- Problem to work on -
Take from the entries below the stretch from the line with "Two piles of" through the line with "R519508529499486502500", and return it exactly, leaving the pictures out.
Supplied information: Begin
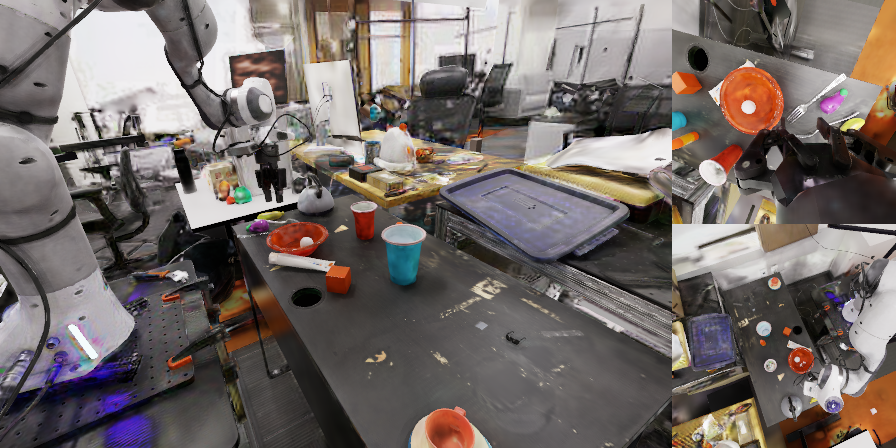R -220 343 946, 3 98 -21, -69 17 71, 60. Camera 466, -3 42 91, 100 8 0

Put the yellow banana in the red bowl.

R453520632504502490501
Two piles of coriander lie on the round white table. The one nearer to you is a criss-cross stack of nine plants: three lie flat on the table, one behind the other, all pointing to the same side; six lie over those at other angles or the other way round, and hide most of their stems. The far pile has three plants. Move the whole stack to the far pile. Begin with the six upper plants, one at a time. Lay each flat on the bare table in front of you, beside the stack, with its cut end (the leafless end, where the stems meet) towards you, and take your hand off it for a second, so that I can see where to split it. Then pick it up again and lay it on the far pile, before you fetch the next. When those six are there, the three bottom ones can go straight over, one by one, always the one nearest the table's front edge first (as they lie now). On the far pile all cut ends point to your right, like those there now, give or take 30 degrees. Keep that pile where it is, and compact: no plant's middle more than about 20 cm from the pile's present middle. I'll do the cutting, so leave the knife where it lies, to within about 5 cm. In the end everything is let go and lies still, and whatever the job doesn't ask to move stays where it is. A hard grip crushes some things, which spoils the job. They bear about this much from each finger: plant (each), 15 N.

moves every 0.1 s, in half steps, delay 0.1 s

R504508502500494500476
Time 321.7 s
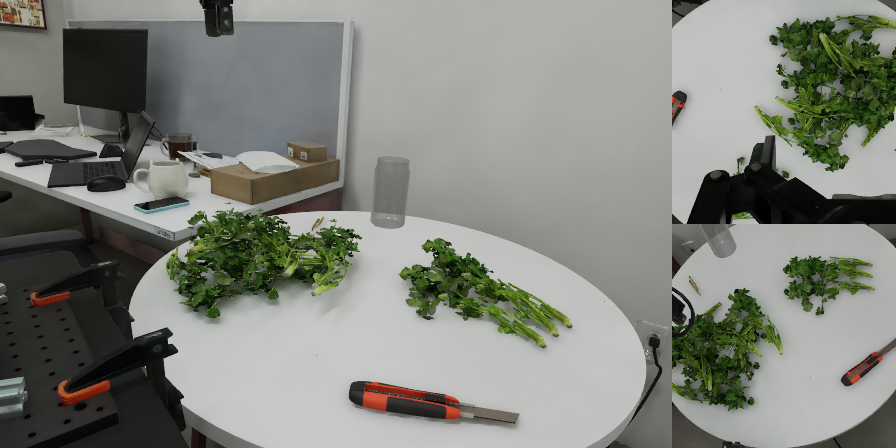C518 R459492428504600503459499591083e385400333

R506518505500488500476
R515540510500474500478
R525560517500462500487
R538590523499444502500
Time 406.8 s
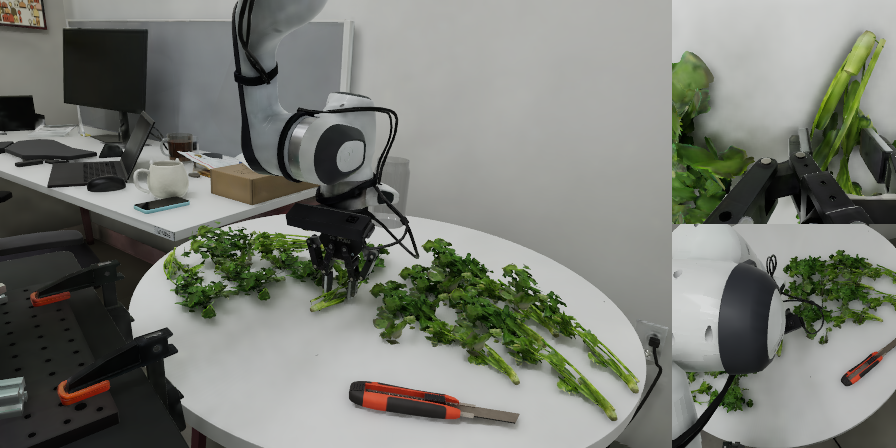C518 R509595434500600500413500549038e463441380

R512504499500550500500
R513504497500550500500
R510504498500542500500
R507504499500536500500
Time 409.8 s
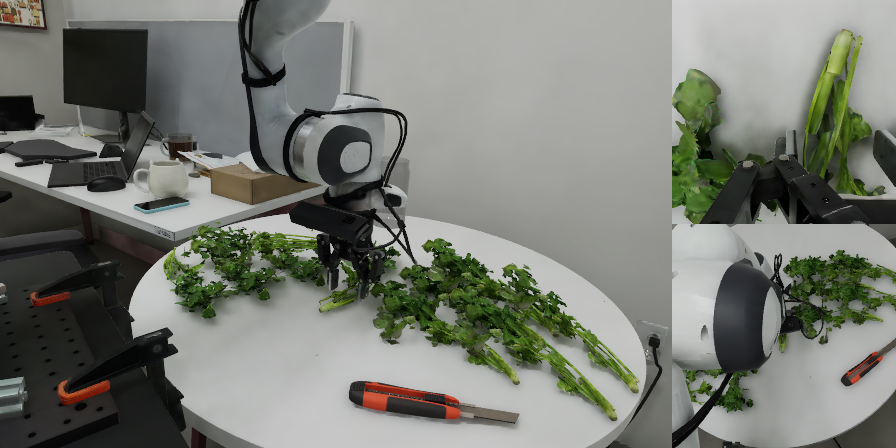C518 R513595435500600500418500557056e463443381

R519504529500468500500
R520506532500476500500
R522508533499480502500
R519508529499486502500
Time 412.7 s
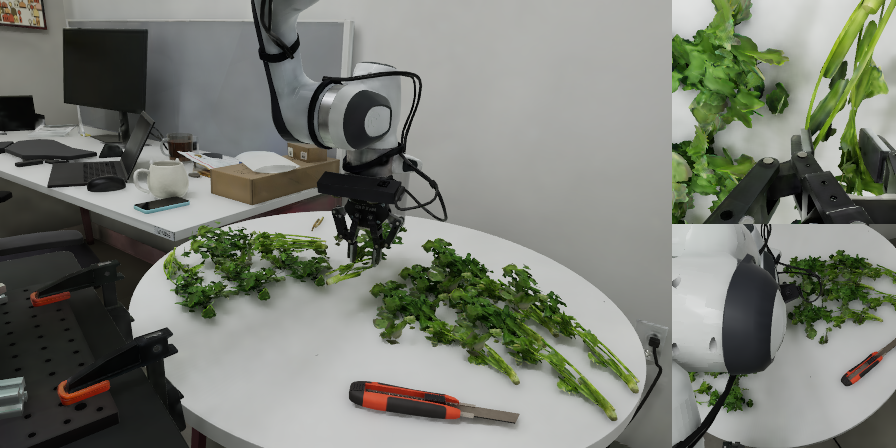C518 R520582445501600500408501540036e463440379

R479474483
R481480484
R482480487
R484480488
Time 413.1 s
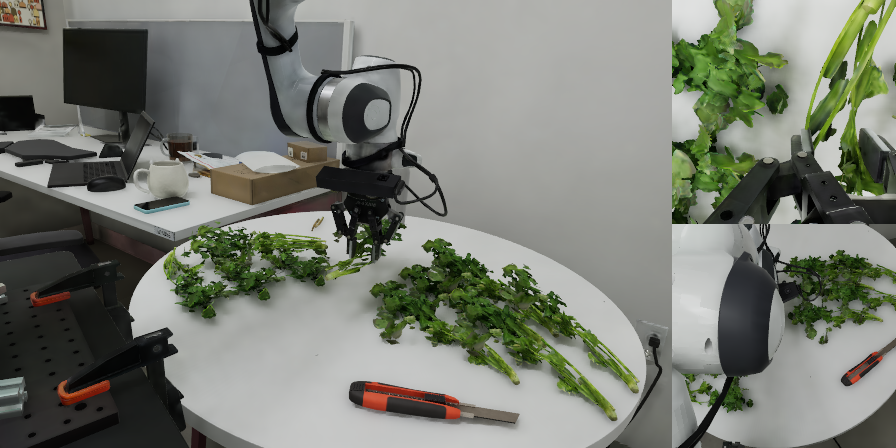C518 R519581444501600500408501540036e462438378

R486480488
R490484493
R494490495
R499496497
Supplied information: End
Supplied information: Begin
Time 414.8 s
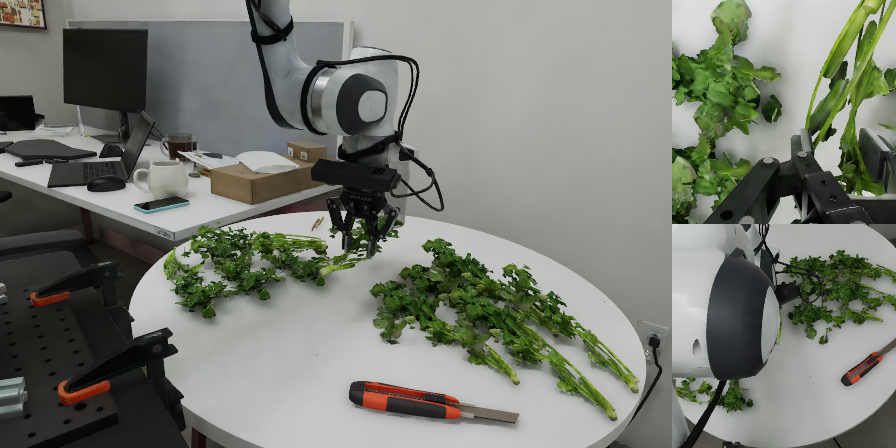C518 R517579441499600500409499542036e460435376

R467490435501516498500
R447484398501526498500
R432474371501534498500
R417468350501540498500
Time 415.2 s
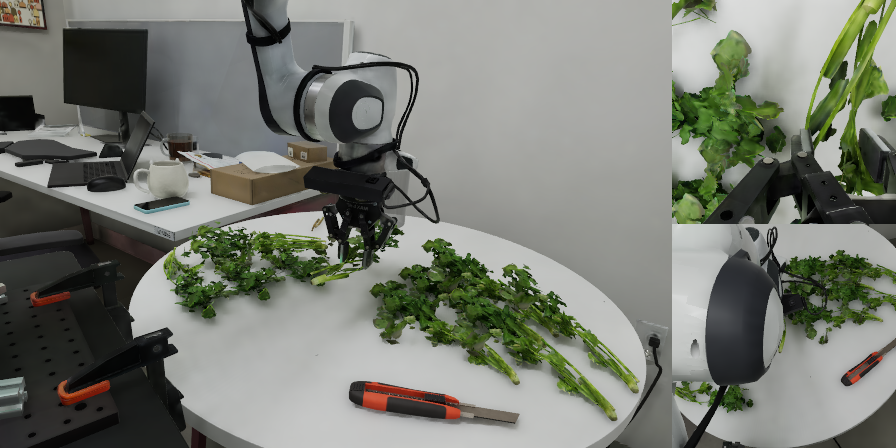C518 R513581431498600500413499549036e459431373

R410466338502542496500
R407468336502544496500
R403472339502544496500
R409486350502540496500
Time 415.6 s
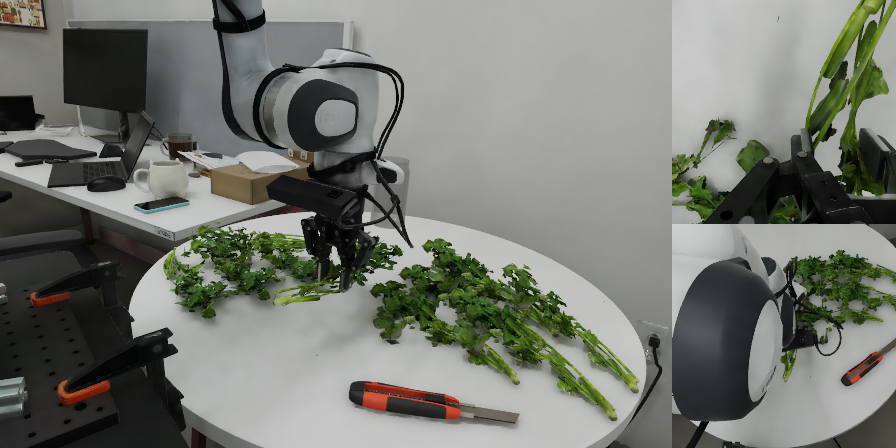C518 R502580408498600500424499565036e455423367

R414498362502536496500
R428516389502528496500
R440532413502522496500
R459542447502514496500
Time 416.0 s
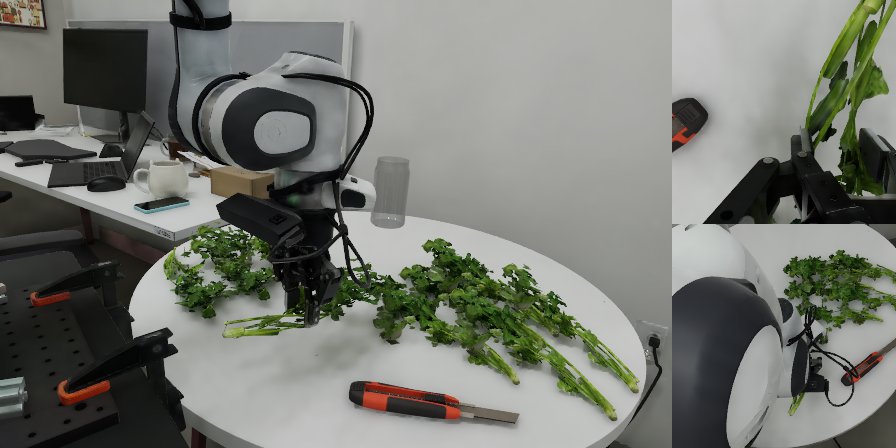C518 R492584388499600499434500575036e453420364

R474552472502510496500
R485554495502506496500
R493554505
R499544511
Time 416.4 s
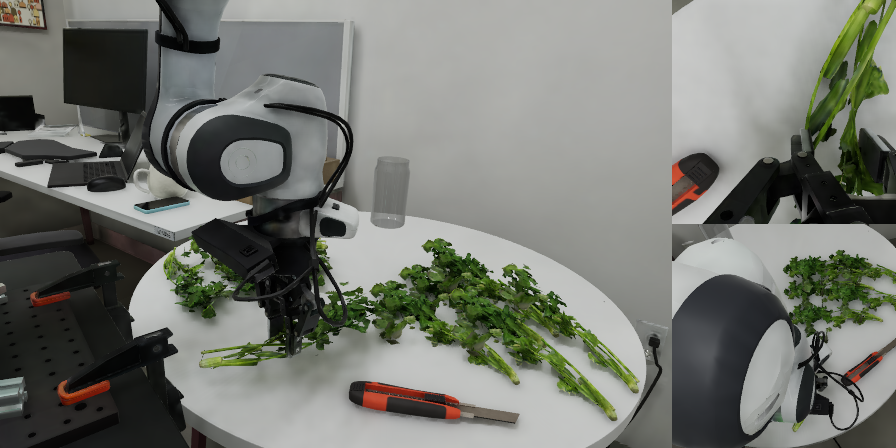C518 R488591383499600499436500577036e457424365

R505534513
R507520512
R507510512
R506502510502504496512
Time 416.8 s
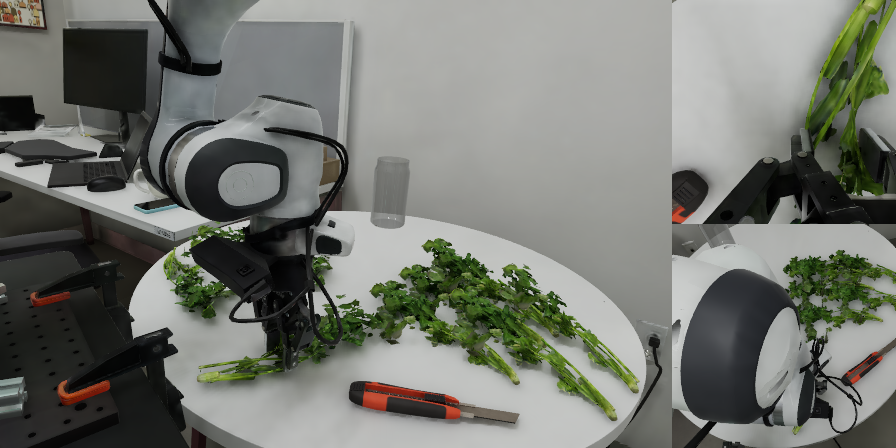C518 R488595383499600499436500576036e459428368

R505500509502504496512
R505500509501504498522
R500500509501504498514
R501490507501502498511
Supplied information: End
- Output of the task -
Two piles of coriander lie on the round white table. The one nearer to you is a criss-cross stack of nine plants: three lie flat on the table, one behind the other, all pointing to the same side; six lie over those at other angles or the other way round, and hide most of their stems. The far pile has three plants. Move the whole stack to the far pile. Begin with the six upper plants, one at a time. Lay each flat on the bare table in front of you, beside the stack, with its cut end (the leafless end, where the stems meet) towards you, and take your hand off it for a second, so that I can see where to split it. Then pick it up again and lay it on the far pile, before you fetch the next. When those six are there, the three bottom ones can go straight over, one by one, always the one nearest the table's front edge first (as they lie now). On the far pile all cut ends point to your right, like those there now, give or take 30 degrees. Keep that pile where it is, and compact: no plant's middle more than about 20 cm from the pile's present middle. I'll do the cutting, so leave the knife where it lies, to within about 5 cm. In the end everything is let go and lies still, and whatever the job doesn't ask to move stays where it is. A hard grip crushes some things, which spoils the job. They bear about this much from each finger: plant (each), 15 N.

moves every 0.1 s, in half steps, delay 0.1 s

R504508502500494500476
Time 321.7 s
C518 R459492428504600503459499591083e385400333

R506518505500488500476
R515540510500474500478
R525560517500462500487
R538590523499444502500
Time 406.8 s
C518 R509595434500600500413500549038e463441380

R512504499500550500500
R513504497500550500500
R510504498500542500500
R507504499500536500500
Time 409.8 s
C518 R513595435500600500418500557056e463443381

R519504529500468500500
R520506532500476500500
R522508533499480502500
R519508529499486502500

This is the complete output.